🐟 Fishing for Correlation

The Problem

One of our clients, Blue Lobster, work with fishermen who use sustainable methods to catch fish. As they expanded the other side of their marketplace – restaurants who wanted to invest in a more sustainable fishing industry – they saw a need to grow their supply of fishermen.

Fishing sustainably means you are at the mercy of the elements - if the weather is bad, with strong wind and high wave heights, it's impossible for small vessels to go out. To mitigate this risk, the Blue Lobster team wanted to understand where in Denmark they should onboard new fishermen, to complement their existing partners, in order to optimise for continuous supply.

The Solution

We limited our search to the seas of Denmark, in order to reduce the travel time of transporting fish to restaurants in Copenhagen. Harbours in Denmark can be considered to have immediate access to 9 different seas, as shown below.

We extracted data for fish caught in the different seas from the fishing authorities. We filtered the data to only include small vessels, accurately modelling the types of vessel that Blue Lobster would consider working with.

Grouping catch volume by sea and by landing month, we plotted a correlation matrix of seas against each other.

We noticed an overall skew towards positive correlation coefficients - the green shades on the grid. This can be attributed to several things: self-correlation (always 1); seas being adjacent to each other; and the use of the landing month dimension, together with the seasonal nature of fishing.

Because the existing concentration of Blue Lobster fishermen were based in Sjælland, fishing in Øresund, examining the grid we identified the most complementary sea would be Nordlige Nordsø. This recommendation was reinforced by the concentration of relevant fishermen in those harbours, overall catch volume in the region, as well as possible future expansion to deliver fish to restaurants in nearby Aarhus.

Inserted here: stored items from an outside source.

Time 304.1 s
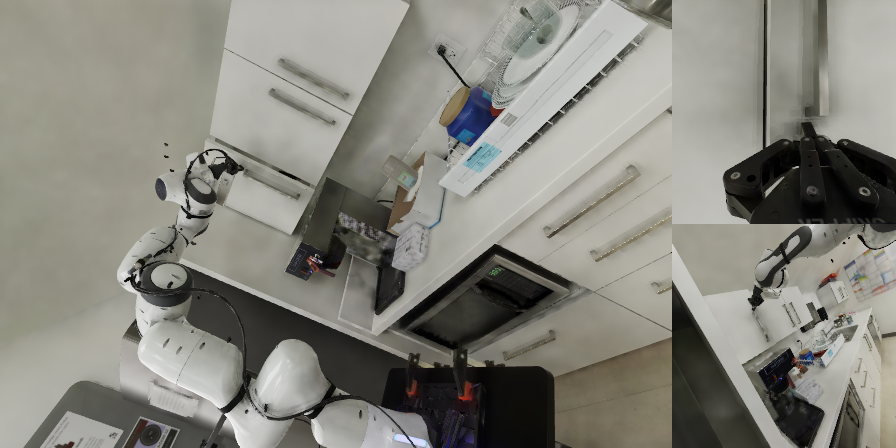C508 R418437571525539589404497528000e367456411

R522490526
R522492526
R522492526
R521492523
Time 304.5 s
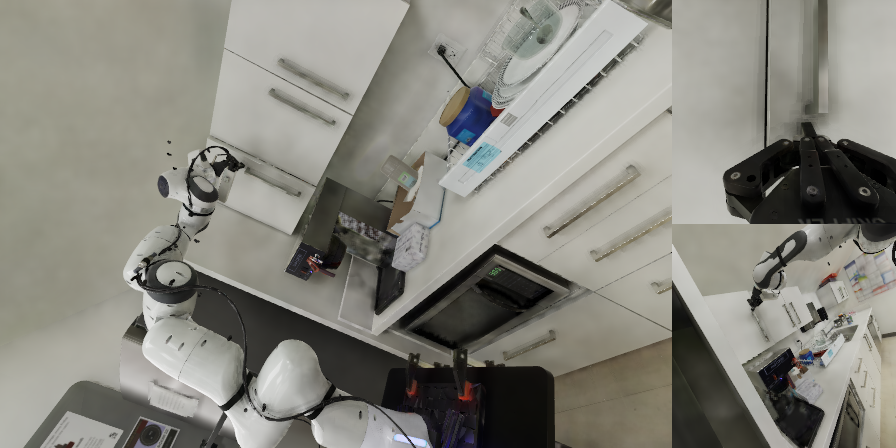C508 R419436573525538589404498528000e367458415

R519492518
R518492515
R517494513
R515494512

Underlying factors in the amount of fish caught include season, weather conditions, fishing quotas, and when fishermen go on holiday! In future analyses we have delved deeper to start modelling the expected catch volume of a fisherman for a given week using a simple regression model.

We've loved working helping Blue Lobster - because of the impactful nature of their mission, the richness of data related to fishing and gastronomy, and the data-driven instincts of the founders.